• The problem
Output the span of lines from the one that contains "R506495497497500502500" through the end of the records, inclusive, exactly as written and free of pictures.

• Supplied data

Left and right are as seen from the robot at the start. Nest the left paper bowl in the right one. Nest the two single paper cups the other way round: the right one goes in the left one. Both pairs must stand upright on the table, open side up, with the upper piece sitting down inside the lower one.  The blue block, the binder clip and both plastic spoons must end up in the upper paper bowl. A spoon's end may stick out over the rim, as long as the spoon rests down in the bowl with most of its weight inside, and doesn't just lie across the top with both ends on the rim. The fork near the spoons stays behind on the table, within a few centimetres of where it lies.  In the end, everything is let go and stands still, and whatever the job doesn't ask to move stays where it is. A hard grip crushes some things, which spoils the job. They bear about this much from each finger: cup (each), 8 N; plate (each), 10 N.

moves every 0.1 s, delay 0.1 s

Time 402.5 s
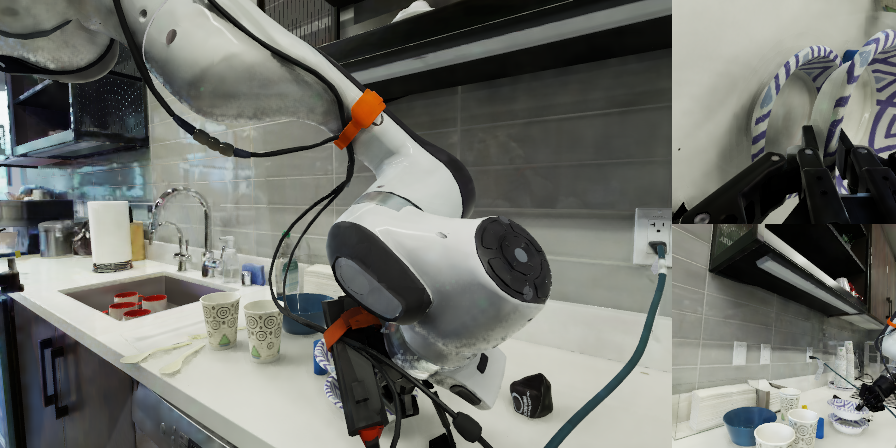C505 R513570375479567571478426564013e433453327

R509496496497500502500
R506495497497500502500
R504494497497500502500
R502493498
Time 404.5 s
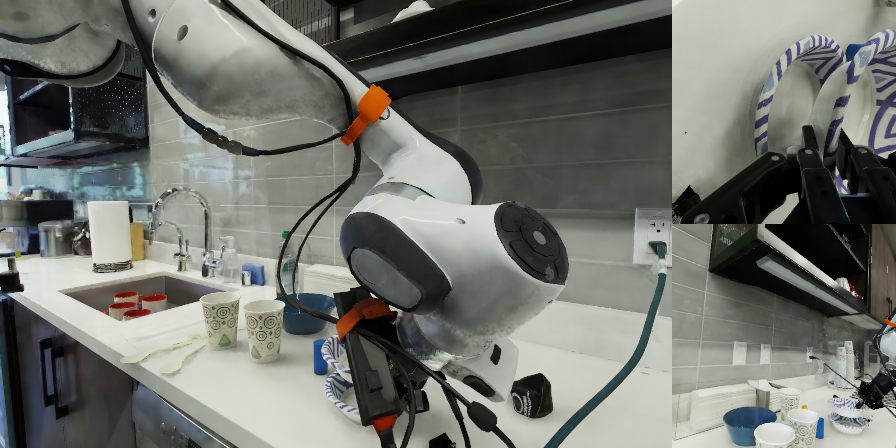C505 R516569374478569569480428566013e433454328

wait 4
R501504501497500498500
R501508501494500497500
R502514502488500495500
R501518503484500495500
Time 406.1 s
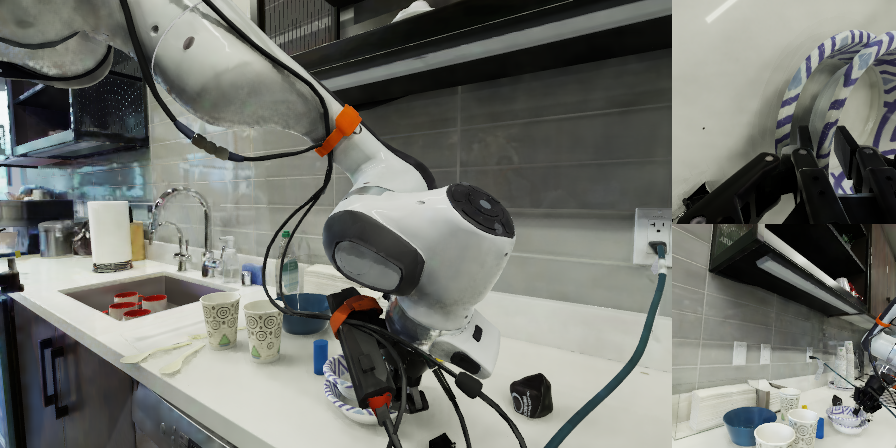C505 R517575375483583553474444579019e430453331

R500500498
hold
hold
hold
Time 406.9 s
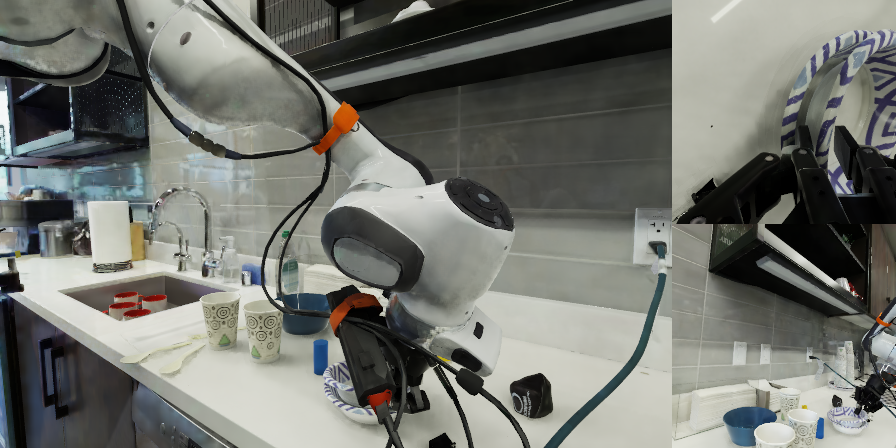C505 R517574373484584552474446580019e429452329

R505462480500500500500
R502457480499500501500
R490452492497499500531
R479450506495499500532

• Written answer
R506495497497500502500
R504494497497500502500
R502493498
Time 404.5 s
C505 R516569374478569569480428566013e433454328

wait 4
R501504501497500498500
R501508501494500497500
R502514502488500495500
R501518503484500495500
Time 406.1 s
C505 R517575375483583553474444579019e430453331

R500500498
hold
hold
hold
Time 406.9 s
C505 R517574373484584552474446580019e429452329

R505462480500500500500
R502457480499500501500
R490452492497499500531
R479450506495499500532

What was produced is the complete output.